Top seeds and annual participants are in place, but so is Notre Dame, which was the last of the at-large teams picked to play and is making its first appearance.
Two No. 1 seeds, one nearly annual entrant and a dark horse comprise the field for college hockey's Frozen Four, which starts today with the semifinals at the Pepsi Center in Denver.
North Dakota (28-10-4) was the Midwest Regional's top seed but had to rally in the third period of the title game from a 2-0 deficit to beat Wisconsin 3-2 in overtime.
The Fighting Sioux, making their fourth trip in a row since Dave Hakstol became head coach, will face Boston College at 5 p.m. in the first semifinal. The Eagles (23-11-8) are making their eighth appearance in the Frozen Four in 11 years, all under coach Jerry York.
In 20 previous Frozen Fours, BC has won national titles only twice, in 1949 and 2001. The Eagles beat North Dakota 3-2 in overtime in 2001. But they have lost in the championship game the past two seasons, 2-1 to Wisconsin in 2006 and 3-1 to Michigan State in 2007.
Michigan played like the NCAA tournament's No. 1 seed overall in winning the East Regional. The Wolverines (33-5-4) will face Notre Dame (26-15-4) in the second semifinal at 8 p.m. The Irish, the last of 10 at-large teams to make the field, are the first team seeded fourth to make the Frozen Four since the tournament expanded to four regionals in 2003.
What's more, this is Notre Dame's first trip in the 40-year history of the program.
Two of the best on big stage
Two of the three finalists for the Hobey Baker Award will play in the semifinals.

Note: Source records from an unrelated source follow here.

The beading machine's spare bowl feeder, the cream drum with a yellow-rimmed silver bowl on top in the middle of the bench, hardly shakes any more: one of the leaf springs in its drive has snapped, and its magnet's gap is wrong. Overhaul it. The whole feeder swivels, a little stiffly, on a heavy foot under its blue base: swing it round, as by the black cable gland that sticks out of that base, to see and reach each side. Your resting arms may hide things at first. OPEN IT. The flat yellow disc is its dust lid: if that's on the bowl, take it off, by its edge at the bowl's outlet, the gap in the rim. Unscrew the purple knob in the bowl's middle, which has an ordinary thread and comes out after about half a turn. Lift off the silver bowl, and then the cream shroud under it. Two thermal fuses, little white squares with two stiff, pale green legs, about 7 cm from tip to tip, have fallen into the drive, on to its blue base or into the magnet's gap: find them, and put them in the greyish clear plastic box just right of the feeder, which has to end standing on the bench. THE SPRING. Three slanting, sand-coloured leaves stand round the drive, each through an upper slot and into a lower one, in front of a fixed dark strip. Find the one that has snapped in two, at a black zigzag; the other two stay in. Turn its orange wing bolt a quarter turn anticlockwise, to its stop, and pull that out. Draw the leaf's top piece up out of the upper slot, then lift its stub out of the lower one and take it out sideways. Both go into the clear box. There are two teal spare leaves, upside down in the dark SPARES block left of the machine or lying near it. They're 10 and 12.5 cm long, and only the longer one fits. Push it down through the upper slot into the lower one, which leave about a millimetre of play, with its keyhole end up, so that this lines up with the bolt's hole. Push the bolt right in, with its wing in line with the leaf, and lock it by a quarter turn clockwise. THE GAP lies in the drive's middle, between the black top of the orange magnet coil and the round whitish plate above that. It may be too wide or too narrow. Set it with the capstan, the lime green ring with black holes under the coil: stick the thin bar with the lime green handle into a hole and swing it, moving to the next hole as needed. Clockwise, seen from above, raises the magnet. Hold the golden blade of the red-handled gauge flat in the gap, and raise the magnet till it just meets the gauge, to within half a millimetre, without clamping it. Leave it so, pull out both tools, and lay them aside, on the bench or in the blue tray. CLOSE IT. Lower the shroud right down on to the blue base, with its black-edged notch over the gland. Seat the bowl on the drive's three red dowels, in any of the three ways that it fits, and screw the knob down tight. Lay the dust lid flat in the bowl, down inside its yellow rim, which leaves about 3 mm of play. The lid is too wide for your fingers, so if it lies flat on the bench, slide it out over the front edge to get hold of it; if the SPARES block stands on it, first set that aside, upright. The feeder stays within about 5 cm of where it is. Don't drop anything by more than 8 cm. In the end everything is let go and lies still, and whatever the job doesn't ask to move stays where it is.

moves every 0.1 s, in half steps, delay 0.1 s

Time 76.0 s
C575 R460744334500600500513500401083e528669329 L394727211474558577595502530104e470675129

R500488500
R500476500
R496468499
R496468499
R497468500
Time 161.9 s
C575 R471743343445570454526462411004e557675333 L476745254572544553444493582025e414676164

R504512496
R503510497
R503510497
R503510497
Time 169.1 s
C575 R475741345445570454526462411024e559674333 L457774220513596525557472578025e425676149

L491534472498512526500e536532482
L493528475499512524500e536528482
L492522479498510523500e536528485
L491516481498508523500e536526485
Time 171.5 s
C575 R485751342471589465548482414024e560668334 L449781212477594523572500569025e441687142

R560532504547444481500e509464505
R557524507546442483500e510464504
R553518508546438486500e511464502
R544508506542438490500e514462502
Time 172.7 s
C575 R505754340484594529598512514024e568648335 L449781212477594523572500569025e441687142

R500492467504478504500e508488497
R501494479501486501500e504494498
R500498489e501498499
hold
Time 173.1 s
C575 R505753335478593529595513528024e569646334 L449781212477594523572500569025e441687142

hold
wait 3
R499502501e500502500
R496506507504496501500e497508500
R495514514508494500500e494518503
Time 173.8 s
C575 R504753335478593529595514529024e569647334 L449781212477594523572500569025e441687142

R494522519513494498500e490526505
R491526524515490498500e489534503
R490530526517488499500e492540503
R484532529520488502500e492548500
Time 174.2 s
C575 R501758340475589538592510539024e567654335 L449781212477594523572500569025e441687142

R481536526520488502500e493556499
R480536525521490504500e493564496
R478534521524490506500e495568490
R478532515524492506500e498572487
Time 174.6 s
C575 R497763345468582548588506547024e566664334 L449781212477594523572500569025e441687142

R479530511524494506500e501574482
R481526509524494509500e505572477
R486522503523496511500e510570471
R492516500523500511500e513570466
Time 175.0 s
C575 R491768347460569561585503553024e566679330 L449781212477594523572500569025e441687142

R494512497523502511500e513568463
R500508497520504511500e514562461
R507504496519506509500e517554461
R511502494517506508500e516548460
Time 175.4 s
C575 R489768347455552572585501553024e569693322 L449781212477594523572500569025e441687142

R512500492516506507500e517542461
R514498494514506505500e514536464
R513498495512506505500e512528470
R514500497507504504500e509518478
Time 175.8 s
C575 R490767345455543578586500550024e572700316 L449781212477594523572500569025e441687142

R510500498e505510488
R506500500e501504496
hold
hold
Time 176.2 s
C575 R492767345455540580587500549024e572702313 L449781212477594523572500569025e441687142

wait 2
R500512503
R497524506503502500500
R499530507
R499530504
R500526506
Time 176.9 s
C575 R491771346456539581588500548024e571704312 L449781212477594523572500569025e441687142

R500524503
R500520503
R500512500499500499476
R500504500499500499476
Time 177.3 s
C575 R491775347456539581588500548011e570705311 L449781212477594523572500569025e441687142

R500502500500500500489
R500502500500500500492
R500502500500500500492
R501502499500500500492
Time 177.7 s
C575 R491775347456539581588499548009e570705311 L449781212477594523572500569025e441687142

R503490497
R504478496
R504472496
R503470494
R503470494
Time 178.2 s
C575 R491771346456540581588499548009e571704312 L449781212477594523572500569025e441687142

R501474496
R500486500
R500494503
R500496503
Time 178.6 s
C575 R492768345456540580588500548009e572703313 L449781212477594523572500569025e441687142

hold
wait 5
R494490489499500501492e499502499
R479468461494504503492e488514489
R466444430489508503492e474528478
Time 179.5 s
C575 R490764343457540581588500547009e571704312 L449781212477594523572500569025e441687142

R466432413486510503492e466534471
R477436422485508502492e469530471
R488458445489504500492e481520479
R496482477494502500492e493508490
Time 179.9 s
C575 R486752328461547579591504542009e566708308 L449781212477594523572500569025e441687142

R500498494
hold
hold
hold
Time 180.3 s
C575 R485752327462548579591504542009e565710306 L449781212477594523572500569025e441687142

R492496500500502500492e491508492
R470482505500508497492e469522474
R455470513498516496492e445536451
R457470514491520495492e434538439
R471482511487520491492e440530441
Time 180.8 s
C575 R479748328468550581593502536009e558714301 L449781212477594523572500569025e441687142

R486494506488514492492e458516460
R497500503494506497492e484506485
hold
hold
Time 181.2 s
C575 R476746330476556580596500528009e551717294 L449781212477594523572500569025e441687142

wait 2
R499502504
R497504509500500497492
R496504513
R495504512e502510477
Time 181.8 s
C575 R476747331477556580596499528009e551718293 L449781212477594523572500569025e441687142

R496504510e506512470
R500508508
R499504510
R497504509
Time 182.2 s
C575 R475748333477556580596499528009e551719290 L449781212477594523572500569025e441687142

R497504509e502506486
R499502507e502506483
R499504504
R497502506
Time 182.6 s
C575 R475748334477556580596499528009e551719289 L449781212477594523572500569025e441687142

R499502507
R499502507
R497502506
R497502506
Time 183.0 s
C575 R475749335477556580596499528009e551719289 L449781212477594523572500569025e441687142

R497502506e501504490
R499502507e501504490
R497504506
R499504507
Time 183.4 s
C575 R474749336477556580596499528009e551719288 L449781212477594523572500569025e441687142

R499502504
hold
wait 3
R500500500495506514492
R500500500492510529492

Nathan Gerbe (30-30-60), a 5-5, 165-pound junior, is BC's top player and has elevated his game of late. He has seven goals and seven assists in the Eagles' seven-game winning streak.
"When you come to watch a game, he puts you right on the edge of your seat when he has the puck," York is quoted as saying in a BC flier promoting Gerbe as a Hobey Baker candidate. "His enthusiasm and the excitement that he has to play rubs off on all of us."
The only Division I player with more points is Michigan senior center Kevin Porter, the other Hobey Baker finalist still playing. He had five goals and one assist in the East Regional to raise his totals to 33 goals and 29 assists for 62 points in 42 games. The 5-11, 195-pound Porter, a fourth-round pick of Phoenix in 2004, is a plus-33 player in even-strength situations and has played 20 or more minutes in almost half of Michigan's games.
Fighting Sioux ready
BC has eliminated North Dakota in the semifinals the past two years.
"It was a tie hockey game with three, four minutes to go [last year]," Hakstol said at media day in Grand Forks, N.D. "And BC made a critical play and that was the difference. This year we need to make one more play."
Senior goalie Jean-Philippe Lamoureux, for one, knows all about the Eagles. "This is kind of the same BC team we have seen for a number of years now," he said, "a high-octane offense, solid defensively and good goaltending. And a veteran coach who knows what it takes to win championships."
"We have to have our heads on a swivel at all times," said junior defenseman Taylor Chorney, "making sure we keep them in front of us."